A survey of 175 pediatric infectious disease experts conducted by The New York Times found that the overall scientific consensus is that children and teachers should return to classrooms.
As schools nationwide remain closed, with many closing their doors to conduct ineffective online learning programs that leave kids isolated and parents forced to stay home in many cases to supervise, The Times asked experts on the matter to weigh in. Their conclusion: The threat is very minimal to students, faculty and staff members, as long as precautions are taken.
This is of course counter to the Biden administration’s definition of what school openings look like — with one day per week in-person instruction. But President Joe Biden vowed throughout the campaign to listen to the science.
Scientists, perhaps to the chagrin of Democrats and liberal teachers unions, are telling teachers to get back to the business of teaching.
Claire Cain Miller, Margot Sanger-Katz and Kevin Quealy of The Times shared the results of their survey on Thursday.
“Many of the common preconditions to opening schools — including vaccines for teachers or students, and low rates of infection in the community — are not necessary to safely teach children in person, a consensus of pediatric infectious disease experts said in a new survey,” the reporters said.

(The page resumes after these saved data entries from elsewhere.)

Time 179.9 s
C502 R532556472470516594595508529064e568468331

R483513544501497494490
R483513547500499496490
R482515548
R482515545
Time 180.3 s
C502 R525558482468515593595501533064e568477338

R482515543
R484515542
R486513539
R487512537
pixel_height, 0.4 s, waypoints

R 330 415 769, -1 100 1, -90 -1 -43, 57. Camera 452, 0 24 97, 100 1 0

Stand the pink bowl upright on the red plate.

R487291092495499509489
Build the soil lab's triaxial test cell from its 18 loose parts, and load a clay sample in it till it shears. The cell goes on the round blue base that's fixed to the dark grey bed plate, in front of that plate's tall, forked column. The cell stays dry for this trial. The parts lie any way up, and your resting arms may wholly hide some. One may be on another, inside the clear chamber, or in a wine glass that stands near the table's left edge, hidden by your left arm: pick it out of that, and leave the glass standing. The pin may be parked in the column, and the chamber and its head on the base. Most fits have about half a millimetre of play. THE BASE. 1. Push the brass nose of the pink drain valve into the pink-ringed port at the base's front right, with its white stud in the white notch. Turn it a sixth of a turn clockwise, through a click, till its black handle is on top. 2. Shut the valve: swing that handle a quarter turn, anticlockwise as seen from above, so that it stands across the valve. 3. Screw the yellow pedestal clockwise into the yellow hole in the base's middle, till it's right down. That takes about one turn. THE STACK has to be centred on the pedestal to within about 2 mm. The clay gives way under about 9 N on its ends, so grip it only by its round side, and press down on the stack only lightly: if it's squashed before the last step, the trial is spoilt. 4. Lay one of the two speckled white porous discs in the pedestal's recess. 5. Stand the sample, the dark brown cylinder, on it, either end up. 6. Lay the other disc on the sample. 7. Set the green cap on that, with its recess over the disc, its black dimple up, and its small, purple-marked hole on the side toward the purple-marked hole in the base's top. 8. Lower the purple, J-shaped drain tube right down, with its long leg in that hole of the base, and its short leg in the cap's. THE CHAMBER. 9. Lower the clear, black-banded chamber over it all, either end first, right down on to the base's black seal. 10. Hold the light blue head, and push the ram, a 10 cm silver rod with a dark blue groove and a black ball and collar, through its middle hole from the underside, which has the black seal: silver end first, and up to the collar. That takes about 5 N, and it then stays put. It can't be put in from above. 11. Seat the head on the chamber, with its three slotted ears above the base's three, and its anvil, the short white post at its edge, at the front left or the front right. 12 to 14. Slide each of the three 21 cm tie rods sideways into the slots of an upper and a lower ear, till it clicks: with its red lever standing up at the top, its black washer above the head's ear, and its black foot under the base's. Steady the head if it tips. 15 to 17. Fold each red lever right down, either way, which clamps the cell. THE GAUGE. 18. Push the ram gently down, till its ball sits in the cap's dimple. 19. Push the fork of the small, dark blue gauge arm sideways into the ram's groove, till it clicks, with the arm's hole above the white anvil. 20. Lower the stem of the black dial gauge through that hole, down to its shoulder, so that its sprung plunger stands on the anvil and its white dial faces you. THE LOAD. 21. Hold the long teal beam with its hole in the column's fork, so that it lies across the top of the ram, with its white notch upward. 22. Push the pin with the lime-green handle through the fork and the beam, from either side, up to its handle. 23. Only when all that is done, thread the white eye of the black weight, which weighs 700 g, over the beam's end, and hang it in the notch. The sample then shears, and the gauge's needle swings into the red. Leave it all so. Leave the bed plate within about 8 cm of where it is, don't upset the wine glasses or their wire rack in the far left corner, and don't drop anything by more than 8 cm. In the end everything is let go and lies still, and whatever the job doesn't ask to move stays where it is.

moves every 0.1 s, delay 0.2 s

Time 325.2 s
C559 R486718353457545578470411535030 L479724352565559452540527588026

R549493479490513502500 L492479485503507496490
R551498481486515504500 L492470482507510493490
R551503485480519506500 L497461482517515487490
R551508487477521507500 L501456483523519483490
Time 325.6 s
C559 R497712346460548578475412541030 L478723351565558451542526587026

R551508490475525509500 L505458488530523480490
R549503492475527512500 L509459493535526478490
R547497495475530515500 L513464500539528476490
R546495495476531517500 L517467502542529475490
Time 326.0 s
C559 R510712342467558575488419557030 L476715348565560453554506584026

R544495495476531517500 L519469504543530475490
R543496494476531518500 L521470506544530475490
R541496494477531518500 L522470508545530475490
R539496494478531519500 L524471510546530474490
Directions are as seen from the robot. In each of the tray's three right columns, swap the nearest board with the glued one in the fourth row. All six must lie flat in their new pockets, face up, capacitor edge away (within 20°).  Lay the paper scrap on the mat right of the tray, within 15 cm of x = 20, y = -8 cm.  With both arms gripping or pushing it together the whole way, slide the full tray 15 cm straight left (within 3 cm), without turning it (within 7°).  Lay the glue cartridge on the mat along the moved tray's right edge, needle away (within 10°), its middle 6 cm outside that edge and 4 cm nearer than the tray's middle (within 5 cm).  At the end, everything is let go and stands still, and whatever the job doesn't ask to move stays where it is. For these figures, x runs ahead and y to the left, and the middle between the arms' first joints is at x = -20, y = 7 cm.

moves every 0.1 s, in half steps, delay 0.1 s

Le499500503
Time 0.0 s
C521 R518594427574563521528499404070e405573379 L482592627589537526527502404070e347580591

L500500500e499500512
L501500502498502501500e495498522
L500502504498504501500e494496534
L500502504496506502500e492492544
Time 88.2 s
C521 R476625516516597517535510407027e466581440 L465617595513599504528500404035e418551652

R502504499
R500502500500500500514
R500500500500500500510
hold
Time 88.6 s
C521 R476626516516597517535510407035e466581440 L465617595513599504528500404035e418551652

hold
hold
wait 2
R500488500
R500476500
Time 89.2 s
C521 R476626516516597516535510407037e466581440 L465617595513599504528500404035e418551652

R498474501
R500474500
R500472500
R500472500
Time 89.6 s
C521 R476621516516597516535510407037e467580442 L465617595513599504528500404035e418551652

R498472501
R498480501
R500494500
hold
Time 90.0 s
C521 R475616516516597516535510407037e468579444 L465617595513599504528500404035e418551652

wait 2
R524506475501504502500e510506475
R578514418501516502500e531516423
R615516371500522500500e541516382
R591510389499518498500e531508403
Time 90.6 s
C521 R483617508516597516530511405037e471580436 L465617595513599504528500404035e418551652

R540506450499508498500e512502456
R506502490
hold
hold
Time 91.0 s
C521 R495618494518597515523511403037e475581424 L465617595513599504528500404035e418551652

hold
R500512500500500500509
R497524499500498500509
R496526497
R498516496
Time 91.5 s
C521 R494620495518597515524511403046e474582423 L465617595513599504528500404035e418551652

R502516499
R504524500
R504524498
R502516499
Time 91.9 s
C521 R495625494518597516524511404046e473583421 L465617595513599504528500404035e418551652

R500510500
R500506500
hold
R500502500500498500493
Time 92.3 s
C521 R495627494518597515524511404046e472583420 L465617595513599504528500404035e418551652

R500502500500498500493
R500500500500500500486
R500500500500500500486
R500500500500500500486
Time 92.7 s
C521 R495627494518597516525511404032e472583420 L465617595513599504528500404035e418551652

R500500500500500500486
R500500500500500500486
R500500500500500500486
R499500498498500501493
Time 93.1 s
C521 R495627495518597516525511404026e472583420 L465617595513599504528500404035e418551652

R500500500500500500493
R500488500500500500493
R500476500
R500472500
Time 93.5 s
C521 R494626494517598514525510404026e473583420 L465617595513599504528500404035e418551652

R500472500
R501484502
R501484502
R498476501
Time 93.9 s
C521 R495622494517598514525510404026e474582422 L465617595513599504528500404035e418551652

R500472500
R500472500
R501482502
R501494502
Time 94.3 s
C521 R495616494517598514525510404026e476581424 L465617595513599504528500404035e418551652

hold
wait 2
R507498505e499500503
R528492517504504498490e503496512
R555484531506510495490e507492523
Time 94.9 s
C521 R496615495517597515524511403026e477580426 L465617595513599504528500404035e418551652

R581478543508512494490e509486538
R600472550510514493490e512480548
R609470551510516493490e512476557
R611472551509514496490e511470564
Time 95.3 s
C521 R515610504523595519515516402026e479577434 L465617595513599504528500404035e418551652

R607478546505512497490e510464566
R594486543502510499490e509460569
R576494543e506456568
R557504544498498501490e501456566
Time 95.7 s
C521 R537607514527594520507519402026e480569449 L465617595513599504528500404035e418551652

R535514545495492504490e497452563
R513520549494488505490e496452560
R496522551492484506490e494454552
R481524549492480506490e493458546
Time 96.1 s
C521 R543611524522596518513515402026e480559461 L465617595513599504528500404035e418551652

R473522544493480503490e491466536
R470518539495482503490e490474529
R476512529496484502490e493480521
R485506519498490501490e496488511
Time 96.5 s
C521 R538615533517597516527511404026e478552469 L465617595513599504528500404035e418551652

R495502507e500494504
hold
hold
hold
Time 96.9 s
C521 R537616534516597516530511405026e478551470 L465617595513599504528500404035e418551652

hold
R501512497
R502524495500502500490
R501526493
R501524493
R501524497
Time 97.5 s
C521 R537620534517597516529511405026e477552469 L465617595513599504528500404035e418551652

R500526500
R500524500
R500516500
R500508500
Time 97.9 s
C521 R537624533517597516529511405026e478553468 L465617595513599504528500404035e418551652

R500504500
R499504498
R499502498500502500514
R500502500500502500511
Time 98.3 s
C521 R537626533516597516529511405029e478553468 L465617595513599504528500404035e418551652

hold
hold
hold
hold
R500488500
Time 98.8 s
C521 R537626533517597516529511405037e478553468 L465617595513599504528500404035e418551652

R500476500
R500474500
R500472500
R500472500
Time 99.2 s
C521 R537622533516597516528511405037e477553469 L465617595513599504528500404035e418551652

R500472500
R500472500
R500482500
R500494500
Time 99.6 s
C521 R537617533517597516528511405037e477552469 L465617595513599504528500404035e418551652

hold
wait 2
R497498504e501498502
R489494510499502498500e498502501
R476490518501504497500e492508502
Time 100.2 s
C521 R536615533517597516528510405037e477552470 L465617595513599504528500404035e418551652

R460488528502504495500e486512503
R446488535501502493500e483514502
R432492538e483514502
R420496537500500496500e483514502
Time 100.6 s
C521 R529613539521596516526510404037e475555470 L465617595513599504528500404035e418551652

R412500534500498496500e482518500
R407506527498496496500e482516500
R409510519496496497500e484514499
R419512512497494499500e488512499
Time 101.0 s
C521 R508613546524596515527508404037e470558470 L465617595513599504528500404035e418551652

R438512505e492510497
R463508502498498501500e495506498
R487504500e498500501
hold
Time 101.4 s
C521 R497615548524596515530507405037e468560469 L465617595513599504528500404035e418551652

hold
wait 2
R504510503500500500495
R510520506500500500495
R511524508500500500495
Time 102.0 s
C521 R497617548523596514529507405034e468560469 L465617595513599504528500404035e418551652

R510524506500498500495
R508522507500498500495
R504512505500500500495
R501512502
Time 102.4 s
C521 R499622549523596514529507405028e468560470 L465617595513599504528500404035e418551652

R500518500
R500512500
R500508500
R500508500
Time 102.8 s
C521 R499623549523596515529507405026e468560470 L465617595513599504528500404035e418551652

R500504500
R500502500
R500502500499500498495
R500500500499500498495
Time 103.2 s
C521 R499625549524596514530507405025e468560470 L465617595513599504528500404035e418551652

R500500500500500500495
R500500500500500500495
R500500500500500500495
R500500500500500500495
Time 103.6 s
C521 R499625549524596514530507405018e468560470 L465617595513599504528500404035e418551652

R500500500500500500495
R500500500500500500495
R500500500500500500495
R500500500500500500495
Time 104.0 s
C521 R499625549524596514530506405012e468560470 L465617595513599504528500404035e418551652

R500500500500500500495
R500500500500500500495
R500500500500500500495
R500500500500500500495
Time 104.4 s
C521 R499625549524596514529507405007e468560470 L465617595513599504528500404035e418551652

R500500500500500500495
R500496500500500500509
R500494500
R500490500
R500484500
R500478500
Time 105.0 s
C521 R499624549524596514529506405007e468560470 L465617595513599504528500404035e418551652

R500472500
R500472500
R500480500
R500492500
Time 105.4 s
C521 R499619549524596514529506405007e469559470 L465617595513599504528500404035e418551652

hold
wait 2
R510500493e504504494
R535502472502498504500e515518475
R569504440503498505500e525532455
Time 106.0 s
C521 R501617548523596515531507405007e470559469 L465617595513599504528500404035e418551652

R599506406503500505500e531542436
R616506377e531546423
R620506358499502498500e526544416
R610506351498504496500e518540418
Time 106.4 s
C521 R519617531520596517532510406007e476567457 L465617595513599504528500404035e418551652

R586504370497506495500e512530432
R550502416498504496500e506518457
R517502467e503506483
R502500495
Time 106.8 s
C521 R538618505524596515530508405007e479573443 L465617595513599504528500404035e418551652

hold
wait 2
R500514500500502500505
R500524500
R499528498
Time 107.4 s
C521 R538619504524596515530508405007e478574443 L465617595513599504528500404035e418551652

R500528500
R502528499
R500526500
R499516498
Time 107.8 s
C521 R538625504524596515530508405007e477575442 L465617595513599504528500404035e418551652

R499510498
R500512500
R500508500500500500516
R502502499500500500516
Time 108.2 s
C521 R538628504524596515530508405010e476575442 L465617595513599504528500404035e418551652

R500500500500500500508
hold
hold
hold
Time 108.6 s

Those polled largely concluded that a return to full-time, in-person learning is appropriate 11 months after schools nationwide were shuttered in the early days of the coronavirus pandemic. Most of those surveyed, however, agreed that in order to be successful, certain mitigation measures need to be taken.
Of the experts surveyed, 97 percent recommended masking as the single most important factor to ensure safety at schools, when asked to rate a list of ten mitigation measures. A distance between students was the second most important factor, while measures including using building disinfectants and plexiglass barriers were the least recommended.
Interestingly, 86 percent of the 175 experts surveyed told the paper that vaccinations for teachers, parents and students should not be a precondition for school openings.
As long as masking, social distancing and ventilation systems are used, the consensus was that schools should be open fully. Aside from an outbreak at a school, the experts agreed schools should be reopened and remain open, even in areas that are experiencing a high rate of infection.
It remains to be seen if this information will be evaluated by the Biden administration, which remains bogged down by pandemic politics.
On Biden’s plan to have schools open for (at most) four or five days per month, White House press secretary Jen Psaki vaguely commented Thursday that officials are waiting to act until science has spoken.
“The president wants schools to open safely and in accord with science. And we are going to listen to science and medical experts — the CDC guidelines, we expect them to come out tomorrow,” Psaki said, according to the New York Post.
“We are eager to hear more about the clear science-based guidelines for opening schools and how we can do that safely and how we can keep them open. The president will not rest until every school is open five days a week. That is our goal.”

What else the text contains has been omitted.